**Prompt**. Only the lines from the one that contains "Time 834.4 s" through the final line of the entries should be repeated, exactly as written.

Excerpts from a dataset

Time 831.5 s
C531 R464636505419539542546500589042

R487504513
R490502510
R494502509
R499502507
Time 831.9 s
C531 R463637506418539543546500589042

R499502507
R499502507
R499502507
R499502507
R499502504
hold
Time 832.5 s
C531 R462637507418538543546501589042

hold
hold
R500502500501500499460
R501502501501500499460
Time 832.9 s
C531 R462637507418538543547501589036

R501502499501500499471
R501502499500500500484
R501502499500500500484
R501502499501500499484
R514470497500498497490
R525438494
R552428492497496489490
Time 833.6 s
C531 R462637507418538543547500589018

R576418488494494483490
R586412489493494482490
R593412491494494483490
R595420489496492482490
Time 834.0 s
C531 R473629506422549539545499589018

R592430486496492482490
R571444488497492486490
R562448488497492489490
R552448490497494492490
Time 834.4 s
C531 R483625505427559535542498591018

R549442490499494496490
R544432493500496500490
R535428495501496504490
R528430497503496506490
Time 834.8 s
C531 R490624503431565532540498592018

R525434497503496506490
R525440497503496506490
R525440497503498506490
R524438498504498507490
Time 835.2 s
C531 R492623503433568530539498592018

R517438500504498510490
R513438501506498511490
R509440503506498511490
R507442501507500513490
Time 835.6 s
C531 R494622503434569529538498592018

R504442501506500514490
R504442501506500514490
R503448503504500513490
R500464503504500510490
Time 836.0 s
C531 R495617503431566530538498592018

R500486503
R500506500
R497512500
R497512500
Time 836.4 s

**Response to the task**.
Time 834.4 s
C531 R483625505427559535542498591018

R549442490499494496490
R544432493500496500490
R535428495501496504490
R528430497503496506490
Time 834.8 s
C531 R490624503431565532540498592018

R525434497503496506490
R525440497503496506490
R525440497503498506490
R524438498504498507490
Time 835.2 s
C531 R492623503433568530539498592018

R517438500504498510490
R513438501506498511490
R509440503506498511490
R507442501507500513490
Time 835.6 s
C531 R494622503434569529538498592018

R504442501506500514490
R504442501506500514490
R503448503504500513490
R500464503504500510490
Time 836.0 s
C531 R495617503431566530538498592018

R500486503
R500506500
R497512500
R497512500
Time 836.4 s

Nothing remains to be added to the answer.